Sesame Ginger Tofu Stir-Fry (Print View)

Crispy tofu and fresh vegetables coated in a tangy sesame-ginger sauce for a nutritious, quick dish.

# What You’ll Need:

→ Tofu

01 - 14 oz firm tofu, drained and pressed
02 - 1 tbsp cornstarch
03 - 2 tbsp vegetable oil

→ Vegetables

04 - 1 red bell pepper, thinly sliced
05 - 1 medium carrot, julienned
06 - 3.5 oz sugar snap peas, trimmed
07 - 3.5 oz broccoli florets
08 - 2 spring onions, sliced

→ Noodles

09 - 9 oz dried wheat noodles or rice noodles

→ Sauce

10 - 3 tbsp soy sauce
11 - 1 tbsp toasted sesame oil
12 - 2 tbsp rice vinegar
13 - 1 tbsp honey or maple syrup
14 - 2 tbsp fresh ginger, grated
15 - 2 cloves garlic, minced
16 - 1 tbsp sesame seeds

→ Garnish

17 - 1 tbsp sesame seeds
18 - Fresh coriander or cilantro leaves (optional)
19 - Lime wedges (optional)

# Method:

01 - Cook the noodles according to the package instructions.
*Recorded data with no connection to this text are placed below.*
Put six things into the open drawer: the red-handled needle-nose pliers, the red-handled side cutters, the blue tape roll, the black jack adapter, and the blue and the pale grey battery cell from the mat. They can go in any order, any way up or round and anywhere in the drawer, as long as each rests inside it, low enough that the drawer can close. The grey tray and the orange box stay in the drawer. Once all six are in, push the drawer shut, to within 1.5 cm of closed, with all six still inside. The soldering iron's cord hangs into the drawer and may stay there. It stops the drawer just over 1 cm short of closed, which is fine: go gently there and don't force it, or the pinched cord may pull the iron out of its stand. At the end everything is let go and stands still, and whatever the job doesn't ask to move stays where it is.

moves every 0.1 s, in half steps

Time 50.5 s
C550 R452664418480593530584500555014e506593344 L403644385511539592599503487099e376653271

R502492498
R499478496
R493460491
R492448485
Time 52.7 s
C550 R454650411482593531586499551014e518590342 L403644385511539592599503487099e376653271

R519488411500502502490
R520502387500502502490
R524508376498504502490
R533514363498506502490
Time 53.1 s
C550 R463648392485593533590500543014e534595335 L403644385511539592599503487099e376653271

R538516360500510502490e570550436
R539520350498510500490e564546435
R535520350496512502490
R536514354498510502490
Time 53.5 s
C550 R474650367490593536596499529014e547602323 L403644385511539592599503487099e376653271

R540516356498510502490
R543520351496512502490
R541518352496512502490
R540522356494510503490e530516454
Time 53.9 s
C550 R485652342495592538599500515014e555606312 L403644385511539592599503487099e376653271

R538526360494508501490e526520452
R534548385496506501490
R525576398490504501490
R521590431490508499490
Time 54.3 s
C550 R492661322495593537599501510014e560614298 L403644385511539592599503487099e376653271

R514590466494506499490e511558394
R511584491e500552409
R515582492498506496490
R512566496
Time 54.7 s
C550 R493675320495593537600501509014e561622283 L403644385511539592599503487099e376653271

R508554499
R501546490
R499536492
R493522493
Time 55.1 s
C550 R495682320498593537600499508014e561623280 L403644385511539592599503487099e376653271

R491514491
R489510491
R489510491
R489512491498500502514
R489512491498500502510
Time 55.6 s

Drain them, rinse under cold water, and keep aside.
02 - Cut the tofu into bite-sized cubes and toss with cornstarch to coat evenly.
03 - Heat vegetable oil in a large non-stick skillet or wok over medium-high heat. Fry the tofu cubes until golden and crispy on all sides, about 6 to 8 minutes. Remove and set aside.
04 - Add more oil to the pan if needed. Stir-fry the bell pepper, carrot, sugar snap peas, and broccoli for 3 to 4 minutes until tender-crisp.
05 - Whisk together soy sauce, toasted sesame oil, rice vinegar, honey or maple syrup, grated ginger, minced garlic, and 1 tablespoon of sesame seeds in a small bowl.
06 - Return the tofu to the pan with the vegetables. Add the cooked noodles and the sauce, tossing gently until everything is well coated and heated through, about 2 to 3 minutes.
07 - Garnish with sliced spring onions, extra sesame seeds, and fresh coriander leaves. Serve with lime wedges if desired.

# Expert Advice:

01 -
  • The tofu gets genuinely crispy instead of rubbery, which changes everything about how satisfying this dish feels.
  • You can have dinner on the table in under 40 minutes without any of that rushed, compromised feeling.
  • The sauce is tangy and complex enough that vegetarians and non-vegetarians alike forget they're not eating meat.
02 -
  • Pressing the tofu is not optional—it's the difference between a dish that feels intentional and one that tastes waterlogged and defeated.
  • Don't crowd the pan when you're frying the tofu, and don't stir it constantly; let each side sit long enough to actually get crispy.
  • Add the sesame oil at the end, not at the beginning, or the heat will cook off its delicate, nutty aroma and you'll just have expensive oil.
03 -
  • If you find yourself without fresh ginger, don't skip it and don't use the jarred kind—just make the dish another time when you can get the real thing.
  • For a gluten-free version, swap the soy sauce for tamari and use rice noodles, and the dish tastes just as honest and delicious.